UPDATED: Wed., Oct. 30, 2019

By Michael O’Sullivan Washington Post

When reviewing a sequel in any long-running franchise – especially one with as much time travel as the “Terminator” movies, which have always trafficked in alternate futures and pasts – there’s a temptation, if not an absolute need, to include a brief recapitulation of where things stand before getting started.

And with “Terminator: Dark Fate,” the satisfyingly solid sixth installment in the sci-fi series about various Terminators (cyborg super assassins from the future), that’s certainly true. The good news is a recap also is a lot easier than it sounds. “Dark Fate” is only a sequel to the first two films, both of which were directed by James Cameron.

Cameron is again involved here, as a producer and story consultant, but he didn’t have anything to do with the third, fourth or fifth films. In other words, you can pretty much ignore all of them, including the ever-shifting date of the so-called Judgment Day event, around which so much of the series pivots.

Director Tim Miller (“Deadpool”) has hit a reset button, and he finds just the right mix of action, suspense and, when needed, old-school comic relief. “Dark Fate” picks up in the present day, more than 20 years after the events of “T2.”

The actions of Sarah Connor (Linda Hamilton) – assisted by a “good” Terminator in the form of Arnold Schwarzenegger in that film – have averted the dystopian future that once loomed: a world of murderous man-hunting machines controlled by a self-aware artificial intelligence called Skynet.

Except for one little thing. In addition to the series of short flashbacks that open the film, we learn, via a new epilogue to “T2,” one frankly shocking piece of information that suddenly changes everything. (This twist has already proved controversial with many “Terminator” fans since the film opened in Europe and parts of Asia.)

Despite the new wrinkle, the plot of the new film closely parallels the plots of the first two and involves the appearance of two rival warriors from the future: one sent to kill a human character (Natalia Reyes) – who, naturally, holds the fate of the world in her hands – and the other to protect her.

Here, the bad guy, played by Gabriel Luna, is a souped-up version of what we’ve seen before: a shape-shifting, liquid-metal automaton called the Rev-9, a Terminator who can split apart into two separate heavies. The first is a flesh-like robot and the second its skeletal innards. The good guy – or gal, in this case – is a bionically augmented human named Grace (Mackenzie Davis of “Tully”).

“Dark Fate” wastes no time getting right down to business. Mere minutes into the film, the two battle bots, as it were, are going at each other. Throughout the movie, some of the CGI special effects are pretty cool, as when Grace slices a housefly neatly in two, in slow motion, with a knife. At other times, some of the Rev-9’s super-speedy movements seem comically – even cartoonishly – exaggerated.
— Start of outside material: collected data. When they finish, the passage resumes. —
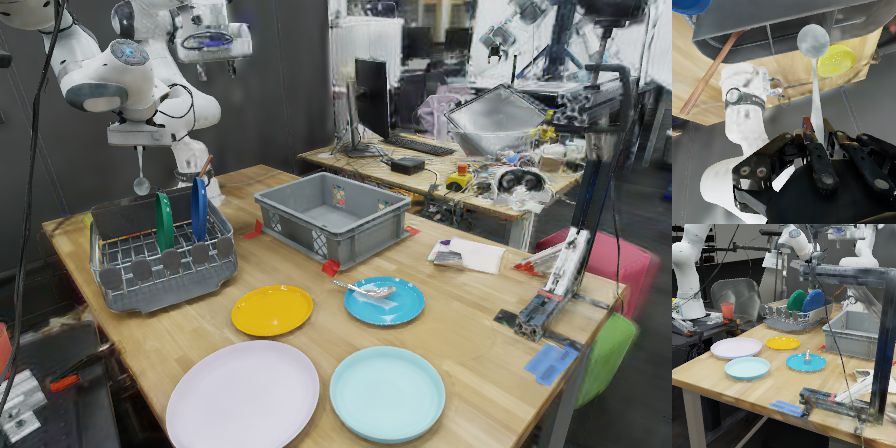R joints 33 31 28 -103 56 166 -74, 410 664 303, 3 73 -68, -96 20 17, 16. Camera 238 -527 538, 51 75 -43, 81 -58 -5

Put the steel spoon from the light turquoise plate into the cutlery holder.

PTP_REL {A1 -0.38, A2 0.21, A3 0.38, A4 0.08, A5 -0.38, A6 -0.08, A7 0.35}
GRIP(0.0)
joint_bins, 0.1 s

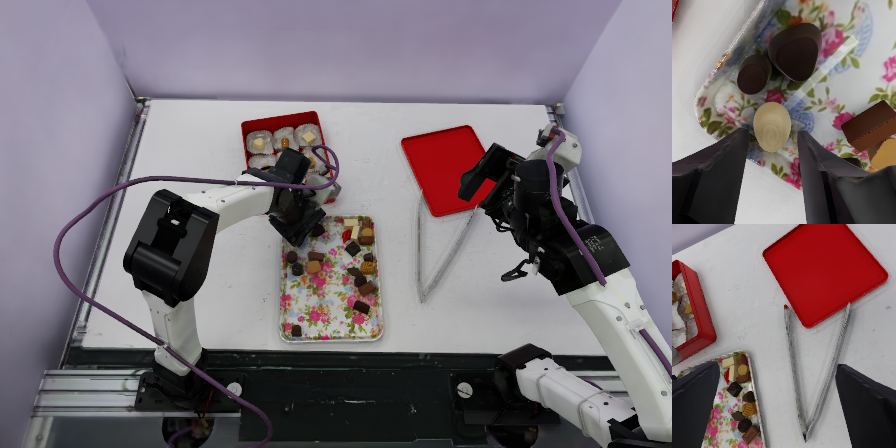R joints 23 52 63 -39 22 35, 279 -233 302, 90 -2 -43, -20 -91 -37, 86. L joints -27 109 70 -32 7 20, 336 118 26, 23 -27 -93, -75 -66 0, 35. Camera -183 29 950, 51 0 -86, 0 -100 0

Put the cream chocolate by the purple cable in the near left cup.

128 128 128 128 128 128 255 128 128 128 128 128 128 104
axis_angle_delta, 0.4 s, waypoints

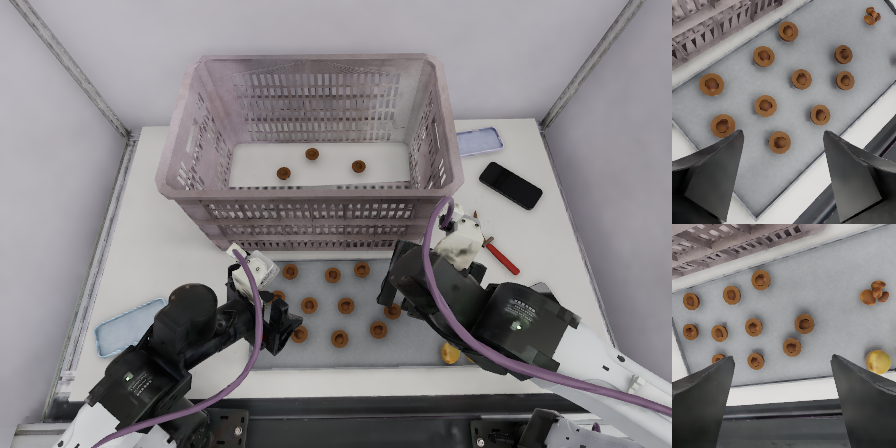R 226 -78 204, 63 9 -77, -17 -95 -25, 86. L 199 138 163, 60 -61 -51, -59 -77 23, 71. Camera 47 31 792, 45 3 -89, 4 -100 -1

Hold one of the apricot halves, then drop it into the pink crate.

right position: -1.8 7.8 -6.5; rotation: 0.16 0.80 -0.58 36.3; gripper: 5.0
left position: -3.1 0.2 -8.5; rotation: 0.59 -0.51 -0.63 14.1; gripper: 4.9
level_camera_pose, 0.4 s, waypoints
But like sinking into your favorite chair, “Dark Fate” soon settles into its most pleasurable and familiar groove with the arrival of two pivotal characters from the first two films: Sarah, even more badass than her appearance in 1991’s “T2,” and a new, surprisingly domesticated version of Schwarzenegger’s T-800 model Terminator, who is calling himself Carl.

Together, they generate sparks – especially considering how that controversial prologue has altered their already testy working dynamic – and even humor. By way of explaining his vast arsenal of weapons, Carl notes the likelihood of social anarchy even without the catalyst of Doomsday. “Also,” he adds, in an Austrian-accented deadpan, “This is Texas.”
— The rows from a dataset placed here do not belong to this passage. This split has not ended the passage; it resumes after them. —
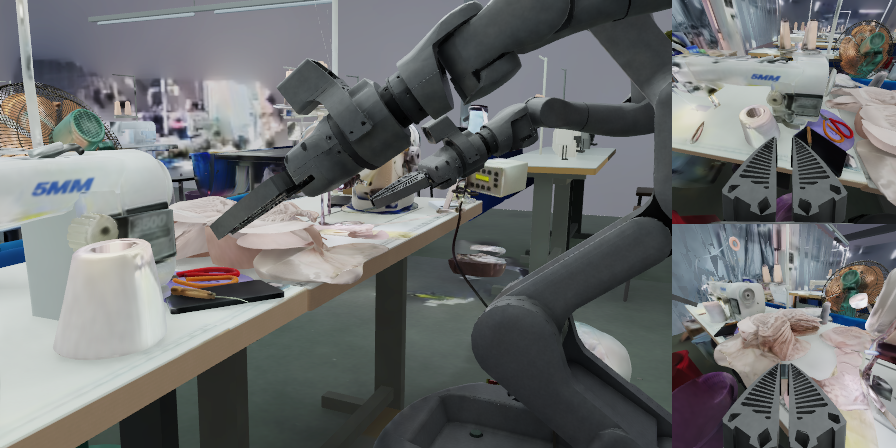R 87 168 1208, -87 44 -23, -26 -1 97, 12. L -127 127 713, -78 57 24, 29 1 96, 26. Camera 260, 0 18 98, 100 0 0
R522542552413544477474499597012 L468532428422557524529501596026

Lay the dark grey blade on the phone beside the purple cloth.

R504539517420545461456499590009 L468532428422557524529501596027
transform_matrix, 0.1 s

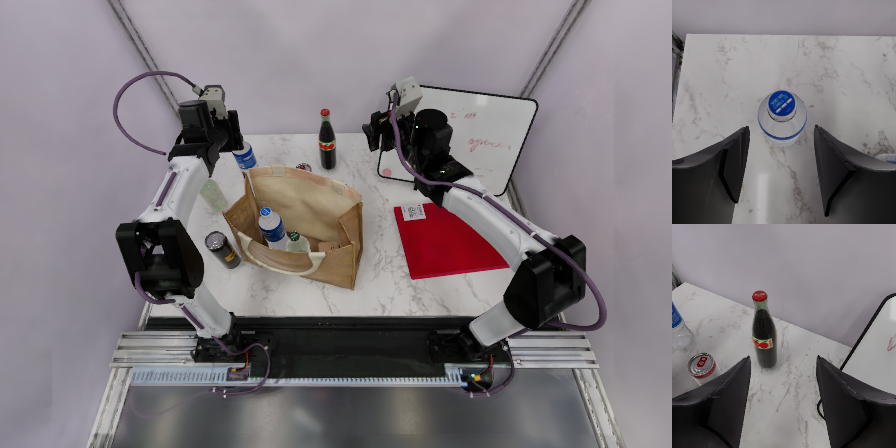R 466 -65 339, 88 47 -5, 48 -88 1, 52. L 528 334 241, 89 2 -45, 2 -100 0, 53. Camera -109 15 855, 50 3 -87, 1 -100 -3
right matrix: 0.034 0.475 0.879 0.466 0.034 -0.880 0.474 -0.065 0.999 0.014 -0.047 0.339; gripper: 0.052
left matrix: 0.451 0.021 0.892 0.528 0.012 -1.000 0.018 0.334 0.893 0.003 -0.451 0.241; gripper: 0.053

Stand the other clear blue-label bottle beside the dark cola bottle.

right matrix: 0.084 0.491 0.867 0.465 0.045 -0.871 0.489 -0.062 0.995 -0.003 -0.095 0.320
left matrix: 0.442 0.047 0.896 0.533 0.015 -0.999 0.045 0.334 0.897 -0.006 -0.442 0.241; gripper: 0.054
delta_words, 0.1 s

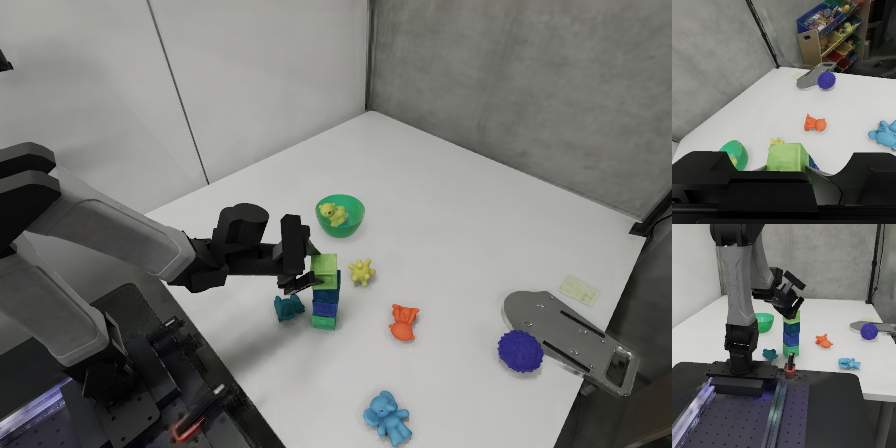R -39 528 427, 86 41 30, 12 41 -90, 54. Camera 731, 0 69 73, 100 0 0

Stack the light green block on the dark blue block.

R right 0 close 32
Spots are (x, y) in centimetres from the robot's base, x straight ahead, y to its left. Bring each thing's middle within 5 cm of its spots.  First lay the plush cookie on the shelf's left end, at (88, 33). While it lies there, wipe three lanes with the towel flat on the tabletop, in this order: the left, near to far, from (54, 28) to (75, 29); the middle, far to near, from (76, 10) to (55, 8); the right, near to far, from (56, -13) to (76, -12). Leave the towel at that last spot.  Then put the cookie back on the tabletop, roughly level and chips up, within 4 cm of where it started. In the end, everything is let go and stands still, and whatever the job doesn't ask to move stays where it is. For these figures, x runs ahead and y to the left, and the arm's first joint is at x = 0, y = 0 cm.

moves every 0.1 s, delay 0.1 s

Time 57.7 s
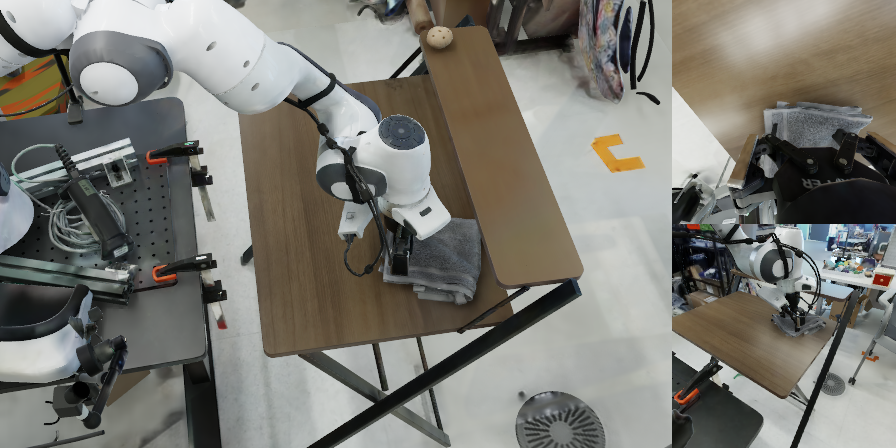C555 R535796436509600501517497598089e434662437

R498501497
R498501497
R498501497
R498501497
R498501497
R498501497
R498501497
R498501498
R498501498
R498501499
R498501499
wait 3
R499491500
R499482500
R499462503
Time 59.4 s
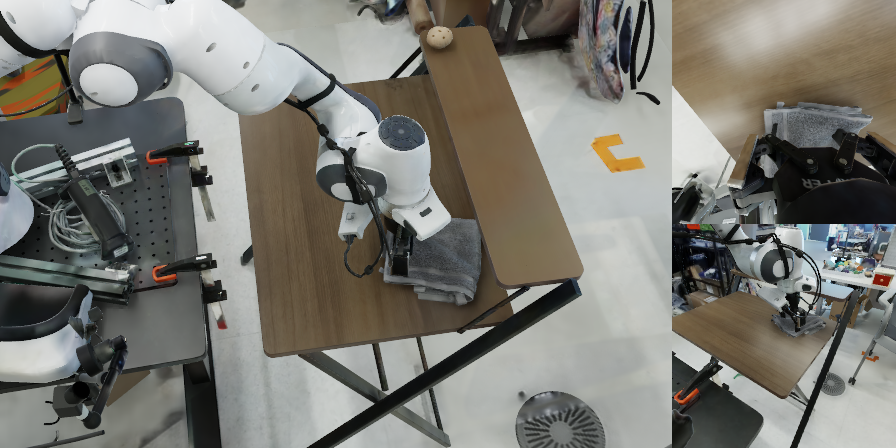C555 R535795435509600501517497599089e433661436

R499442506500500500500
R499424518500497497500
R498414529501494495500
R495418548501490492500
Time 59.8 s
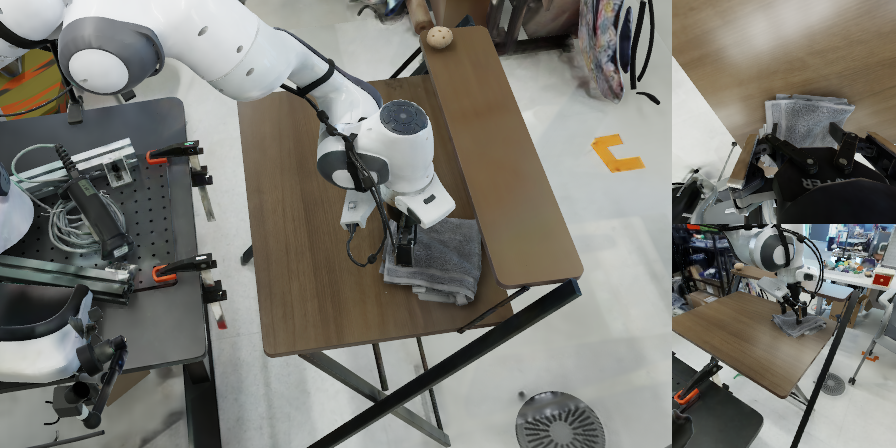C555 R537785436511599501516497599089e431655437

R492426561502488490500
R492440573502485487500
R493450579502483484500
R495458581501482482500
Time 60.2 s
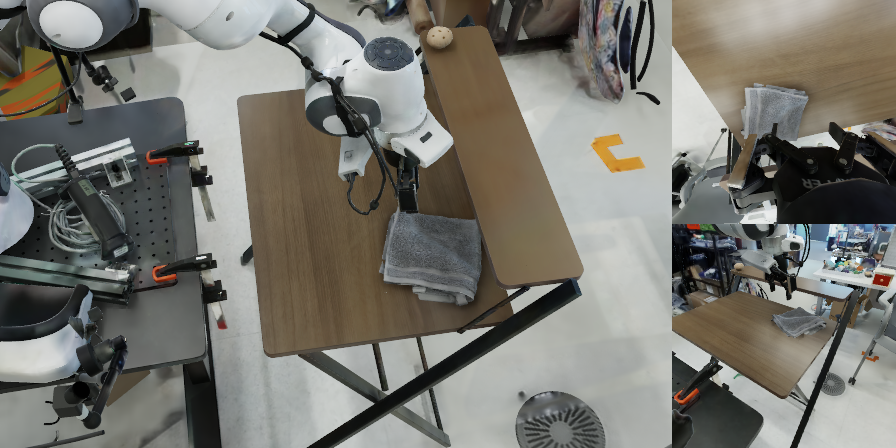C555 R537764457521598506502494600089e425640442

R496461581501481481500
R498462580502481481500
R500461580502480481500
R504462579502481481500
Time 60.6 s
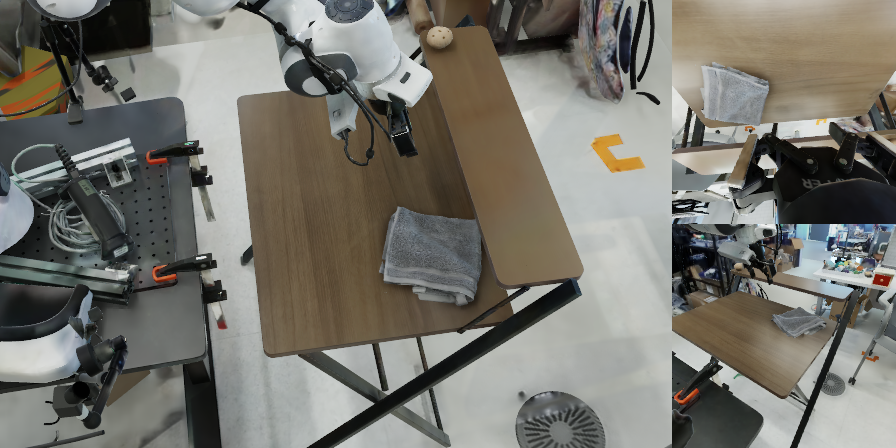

True to its title, there’s a subtext of fatalism to “Dark Fate” that lends the film, however much of it may repeat the first two, a new tone – one that is even more at war between optimism and cynicism. Sarah Connor may have averted one dark version of the future, but another even darker destiny may be inevitable.

Even so, the film suggests, hope – just like the hearts of people who buy tickets to sequels – springs eternal. In this case, it is not misplaced.